The Oscar-nominated new film Hamnet depicts the family life of William and Agnes Shakespeare and their “soul-shattering” loss of a child. It’s a powerful story that fills in a lot of blanks.
In Maggie O’Farrell’s eloquent 2020 novel and deeply moving new film based on it, Hamnet, Shakespeare’s wife Agnes is an herbalist with a knowledge of herbs and an almost supernatural ability to sense the future. However, she is unable to save her young son from the plague, and his death prompts the boy’s father to write one of the greatest plays in literary history, Hamlet. And almost none of them are verifiably true. On the page and on the screen, Hamnet is a work of inspired imagination, a rich exploration of sadness woven from all sorts of facts. It cannot be said that O’Farrell, who also wrote the film’s screenplay with director Chloé Zhao, distorted the real-life story. teeth Despite centuries of historians investigating Shakespeare’s past, there is no known story.
The sparse facts about Shakespeare’s family far outweigh the questions they raise. Records show that in 1582, 18-year-old William Shakespeare married 26-year-old Anne Hathaway, who was pregnant with their first child, Susanna. Three years later, their twins were called Judith and Hamnet, the same name as Hamlet at the time. Hamnet died in 1596 when he was only 11 years old. He was buried on August 11, but it is almost certain that Shakespeare, traveling with his troupe, missed the funeral in time. About four years later he wrote Hamlet. Make it what you want.

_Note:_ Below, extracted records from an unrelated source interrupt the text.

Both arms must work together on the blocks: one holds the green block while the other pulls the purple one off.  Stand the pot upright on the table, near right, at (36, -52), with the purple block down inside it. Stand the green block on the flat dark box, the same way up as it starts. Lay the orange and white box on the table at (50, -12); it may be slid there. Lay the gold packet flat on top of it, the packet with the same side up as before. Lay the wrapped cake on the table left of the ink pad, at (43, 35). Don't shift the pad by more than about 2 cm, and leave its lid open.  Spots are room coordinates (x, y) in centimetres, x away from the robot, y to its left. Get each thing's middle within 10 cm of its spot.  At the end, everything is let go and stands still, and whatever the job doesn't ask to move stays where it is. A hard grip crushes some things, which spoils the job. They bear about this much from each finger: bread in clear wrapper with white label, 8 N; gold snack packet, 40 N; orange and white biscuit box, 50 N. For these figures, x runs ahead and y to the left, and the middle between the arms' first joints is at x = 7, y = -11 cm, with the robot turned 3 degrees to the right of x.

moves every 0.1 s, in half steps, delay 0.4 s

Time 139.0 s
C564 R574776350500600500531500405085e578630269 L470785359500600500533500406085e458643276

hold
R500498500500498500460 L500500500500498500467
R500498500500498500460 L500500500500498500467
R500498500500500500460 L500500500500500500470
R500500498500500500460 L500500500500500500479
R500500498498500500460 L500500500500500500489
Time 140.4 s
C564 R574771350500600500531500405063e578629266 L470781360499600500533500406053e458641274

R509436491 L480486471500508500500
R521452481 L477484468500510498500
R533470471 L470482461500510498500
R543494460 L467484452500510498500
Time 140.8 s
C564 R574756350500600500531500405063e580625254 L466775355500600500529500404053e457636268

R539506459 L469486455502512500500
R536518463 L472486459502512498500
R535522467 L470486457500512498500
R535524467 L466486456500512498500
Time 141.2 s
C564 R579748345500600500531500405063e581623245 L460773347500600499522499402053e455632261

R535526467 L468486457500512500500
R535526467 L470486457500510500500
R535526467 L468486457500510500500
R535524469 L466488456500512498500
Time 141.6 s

AlamyNo one knows whether Shakespeare felt he had to marry a pregnant Anne, or whether the two were intensely in love. No one knows how Hamnet died, but the plague was prevalent at the time and is considered the most likely cause of Hamnet’s death. Most important to the book and movie, no one knows much about Anne herself, including whether she was literate. This fiction gives her a strong-willed personality (as portrayed on screen by Jesse Buckley in an Oscar-nominated performance) and a passionate romance with Shakespeare (Paul Mescal). Hamnet is very much about Agnes.